The local governments of Israel (רשות מקומית; also known as local authorities), are the set of bodies charged with providing services such as urban planning, zoning, and the provision of drinking water and emergency services, as well as education and culture, as per guidelines of the Interior Ministry for communities of all sizes in the country. Almost all local governments take one of three forms: city councils, which governs a large municipality, local councils, which governs a small municipality, and regional councils, which governs a group of communities, often but not necessarily of a rural nature.
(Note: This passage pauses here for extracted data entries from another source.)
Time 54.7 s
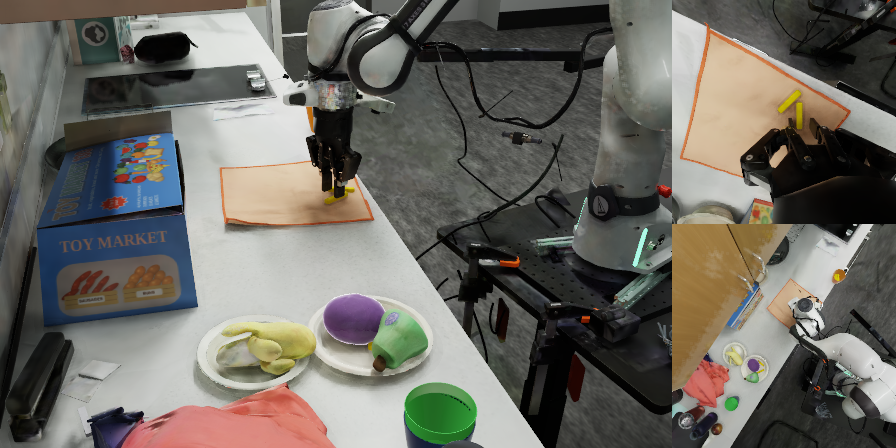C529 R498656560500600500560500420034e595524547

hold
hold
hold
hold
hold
All Israeli local governments are operated under a strong Mayor–council system. They appoint a head, or mayor, who is selected through a process of democratic elections along with their fellow council members. If a council's operation is impeded by a severe financial crisis, the Interior Minister may dissolve it, fire the council head, and appoint a special commission to operate the council until normalisation. Councils may enact bylaws for improvement of the residents' quality of life, and in addition to the levy of direct taxes, are allocated funds from the national government via the Interior Ministry. City and local councils are united in the framework of the "Centre for Local Government in Israel", founded in 1938, while regional councils are organised in a separate body.

==Roles==

Local authorities are responsible for providing citizens, firms, and institutions within its jurisdiction with a number of services:
- Physical infrastructure
  - Road system within settlements (intercommunal roads are handled by Netivei Israel)
  - Water supply
  - Refuse collection and disposal
  - Sewage systems
  - Parks
- Environmental protection
  - Public health
  - Nuisances
  - Cleanliness
- Education (joint responsibility with Ministry of Education)
  - Education
    - Construction of schools
    - Provision of equipment
    - Maintenance
- Culture & Sports (financial support and promotion)
  - Libraries
  - Museums
  - Youth clubs
  - Orchestras
  - Theaters
  - Sport facilities
- Social welfare
  - Families in need,
  - Special groups such as the elderly, disabled children, drug addicts

===Other abilities and responsibilities===

Local councils in particular have an important role in ensuring the principles put forward in the Planning and Building Law, 5725-1965, are adhered to. The district planning commission is a joint state-local authority which approves detailed local plans and acts as a forum for handling appeals of decisions. The local council is also authorized to issue by-laws in every area in which it has jurisdiction and has the power to enforce these laws as well as the laws and regulations applicable to its functions. Furthermore local authorities are allowed to levy local taxes and collect various payments for services and concessions. They prepare their own budgets, although these then must be approved by the Ministry of the Interior.